Decorative plasterwork in Great Britain
Description:
Decorative plasterwork was created by skilled craftsmen, and for over four hundred years it has been an essential part of the interior decoration of the British country house. In this detailed and comprehensive study Geoffrey Beard has created a book that will delight the eye and inform the interested reader. For those who have sometimes been puzzled by the complexities of plaster decoration it will be a most useful work of reference on a fascinating art form, about which no book has been published for nearly fifty years. After discussing the part that patrons played in commissioning and finacing these beautiful decoration, a useful chapter is devoted to materials and methods of work and here the author describes the ingredients of good plaster; he has studied the work of present-day English plasterers and Swiss stucco-restorers in orders to establish precisely how the materials of plaster and stucco were composed and used.
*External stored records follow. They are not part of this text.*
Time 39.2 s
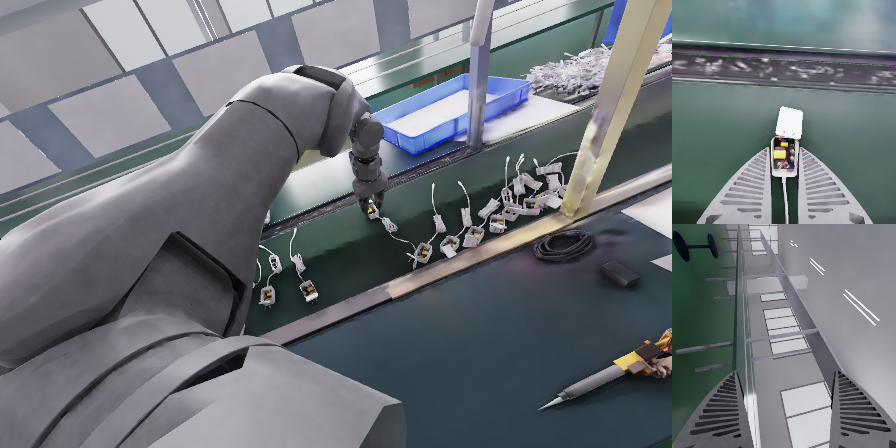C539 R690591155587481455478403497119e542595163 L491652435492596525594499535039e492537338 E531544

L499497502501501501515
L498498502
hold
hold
There are illustrations from Moxon's Mechanick Exercises (1703) of tools used in the earlier stages, and further descriptions, as armatures, moulds and methods of work grew more sophisticated. The main aim is, however, to record chronologically the history of decorative plasterwork, with a special chapter devoted to that in Scotland. A very valuable fixture of this work is a dictionary of over 300 plasterers with a chronological list of documented works and notes on firm attributions. As plasterwork is rarely signed or recorded in art-historical literature, it frequently lags behind the main stream of European decorative styles and information is therefore difficult to collect. The author has been engaged for many years in extensive archival researches, and other architectural historians have also co-operated in the documentation of this elusive subject by supplying him with information.